Yüksek eğitimin ülke çapında yaygınlaşması amacıyla Açık Öğretim Fakültesi Projesi’ni başarıyla hayata geçiren, günümüzde de Eskişehir Büyükşehir Belediye Başkanlığını başarıyla sürdüren Prof. Dr. Yılmaz Büyükerşen, Bülent Eecvit’le olan yakınlığını Yener Süsoy’a anlattı.
Bülent Ecevit’in bunca yıl yakınındasınız, sizi çok da sever. Buna rağmen hiç mi sizi veliahdı olarak görmedi?
- Bülent Bey, son kurultayda partiyi Zeki’ye devretmeden iki hafta önce beni Oran’daki yeni evine davet etti. Atladım gittim, kapıda Rahşan Hanım’la birlikte karşıladı. Yerlerimize oturur oturmaz, Bülent Bey "Ben ve Rahşan parti yönetiminden ayrılıyoruz. DSP’yi size teslim etmek istiyoruz" dedi. Hiç beklemediğim, aklımın kıyısından geçmeyen bir şeydi, çok şaşırdım. "Teşekkür ederim, lütfettiniz ama, teklifinize hazırlıksız yakalandım. Partide bunca siyasi tecrübeli arkadaşımız varken niçin ben" dedim. "Biz sizi uygun görüyoruz, ayrıca birçok partili arkadaşımız da bizimle aynı görüşte" dedi. Baktım ki kesin kararlılar, "Azınlıkta bir belediye başkanıyım. Ayrılırsam Eskişehir’i AKP’ye teslim etmiş olurum" dedim. Ecevit ısrarlı "Eskişehir kayba uğrar ama, bu Türkiye meselesi" dedi. "İzin verirseniz, Eskişehir’e dönüp eşimle konuşayım" deyip ayrıldım.
Ne dedi, 41 yıllık eşiniz sevgili Seyhan Hanımefendi?
- Çok zor karar verilecek bir hadise, Yenerciğim. Bülent Bey’le görüşmemizden bir hafta sonra tramvayların teslimat töreni için Innsbruck’a gittim. Otelde Rahşan Hanım aradı. "Kurultaya karar verdik, Bülent Bey sizi genel başkan olarak anons edecek" dedi. "Bülent Bey’e evvelden veliahdının kim olacağını soruyorlardı. O da ’Parti içinde o kadar çok insan var ki, veliaht göstermeme gerek yok’ diyordu. Acaba sayın genel başkan bu sözüne ters düşmüş olmaz mı" dedim. Rahşan Hanım "Evvelki gün İstanbul kongresi yapıldı, eğer Bülent bir aday göstermezse çok aday çıkacak ve partide parçalanma olacak" dedi. Viyana’ya geçtim. Viyana’dayken bu sefer Bülent Bey telefon etti. Türkiye’ye döndükten sonra kararımı vereceğimi söyledim. Geldim ve kendisini arayıp beni bağışlamasını rica ettim. Ben hep siyaset yerine, daha yararlı olduğuma inandığım akademisyenliği tercih ettim.
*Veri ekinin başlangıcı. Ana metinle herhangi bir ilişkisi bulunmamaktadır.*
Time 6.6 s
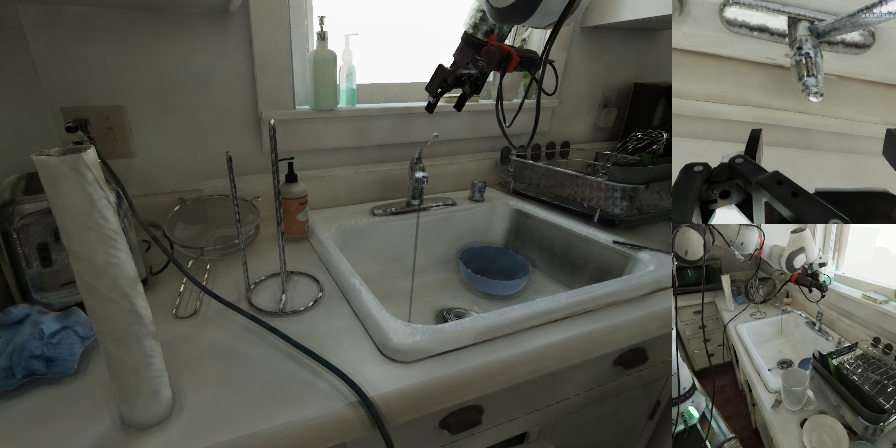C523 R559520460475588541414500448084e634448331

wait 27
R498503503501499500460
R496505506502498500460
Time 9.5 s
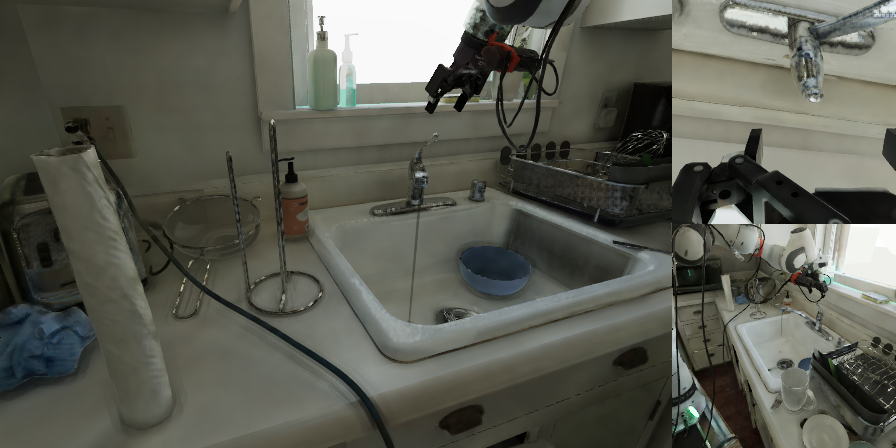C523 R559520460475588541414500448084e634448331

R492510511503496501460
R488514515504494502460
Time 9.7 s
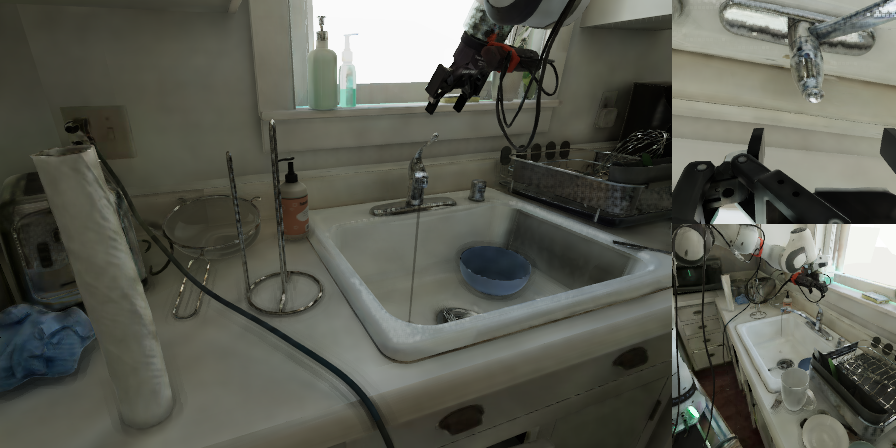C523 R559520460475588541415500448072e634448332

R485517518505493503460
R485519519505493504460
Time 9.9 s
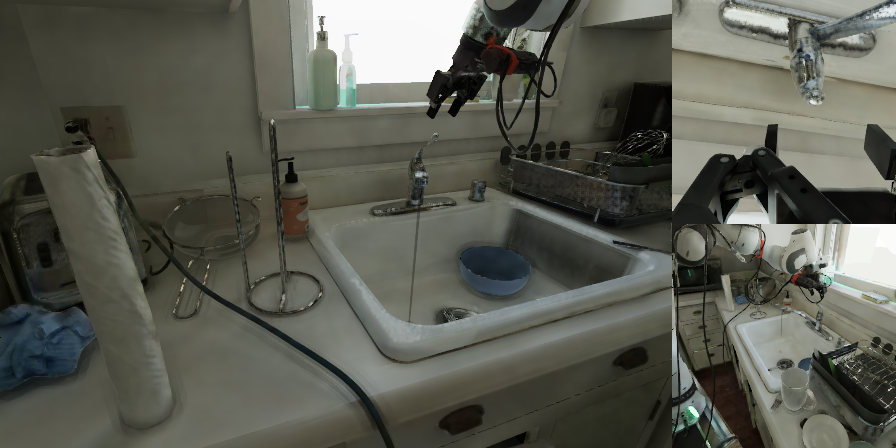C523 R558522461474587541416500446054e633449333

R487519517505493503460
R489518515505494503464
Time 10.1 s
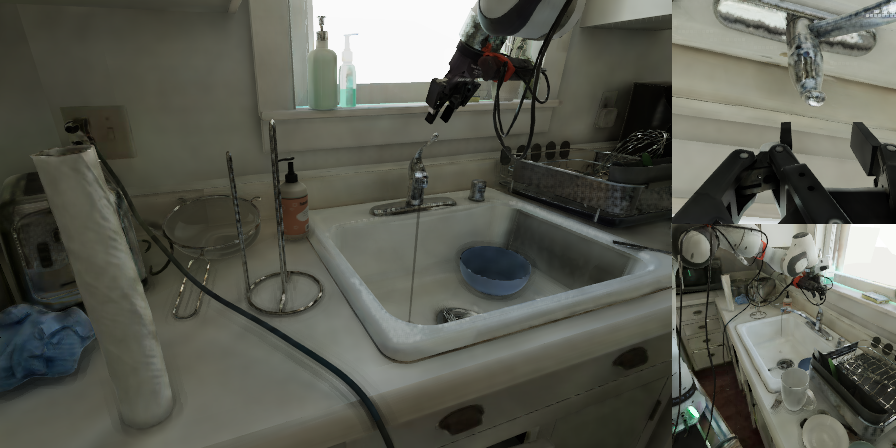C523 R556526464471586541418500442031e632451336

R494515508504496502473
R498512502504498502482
Özal kaçak çanak anteni destekledi
RTÜK başkanıyken Özallar’ın çanak antenleriyle de hayli uğraştınız.
- Ben RTÜK başkanıyken Cumhurbaşkanı Turgut Özal’ın oğlu Ahmet Özal, Tunca Toskay’la birlikte Magic Box şirketini kurmuştu. Londra’dan Türkiye’ye yönelik kaçak yayın yapıyorlardı. Anayasa özel sektöre televizyon ve radyo kurma yetkisi vermemişti. Magic Box’ın yayınlarını izlemek için her yerde çanak antenler kuruluyordu. Özal hükümeti çanak anten politikasını arkadan arkaya destekliyor, belediyeleri teşvik ediyordu. Kurul üyesi Ord. Prof. Dr. Sulhi Dönmezer ve Prof. Dr. İsmet Giritli hocalarımın desteğiyle bu kanunsuzluğa karşı savaş açtım. Savcılığa suç duyurusunda bulundum, çanak anten kullananların hepsini mahkemeye verdim. Savcılar sıkıştı, bir tarafta Turgut Özal, bir tarafta ANAP hükümeti.
Çanak antenlerle uğraştığım için Özal çok bozuluyor olmalıydı bana. Bir gün telefon geldi; "Ben Turgut Özal, nasılsın Büyükerşen? Sen bizim Ahmet’in çanak antenleriyle kanuna aykırı diyerek epey uğraştın. Bu yüzden senin de dahil olduğun rektör atamalarını 25 gündür imzalamıyordum. Ama, sonunda aklım hislerimi yendi, şimdi imzaladım. Gözlerinden öperim, senden daha nice hizmetler bekliyorum" dedi.